Errors in Fels SA assessments associated to the observer tend to be modest and are concentrated in carpals and metacarpals. The preceding is relevant for training potential examiners. Evaluation of the reliability of assigned SAs is essential and formal training prior to SA assessments for research and perhaps clinical evaluation is essential. Inter-observer quality control is essential for studies involving more than one examiner. And, for the purpose of age verification in general and specifically in youth sports, decision-makers need to be aware of variability associated with examiners and of course method of SA assessment [15].

Conclusions

Fels SA assessments were highly reproducible and showed an acceptable level of inter-observer agreement between trained examiners. Classifications of players by skeletal maturity status based on assessments of the two observers were also highly concordant, though not perfect.

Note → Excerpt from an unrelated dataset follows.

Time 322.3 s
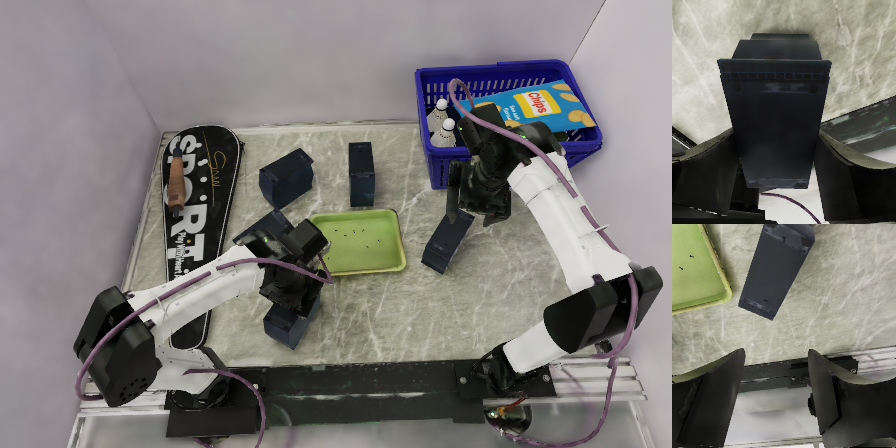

However, the impact of variation within an individual observer or between observers on maturity status classifications based on Fels SAs is relatively small and does not substantially affect the classification of youth sport participants as late (delayed), average (on time), or early (advanced) using an SA minus CA band of ± 1.0 year. Overall, the results highlight the importance of experienced observers in skeletal maturity assessments.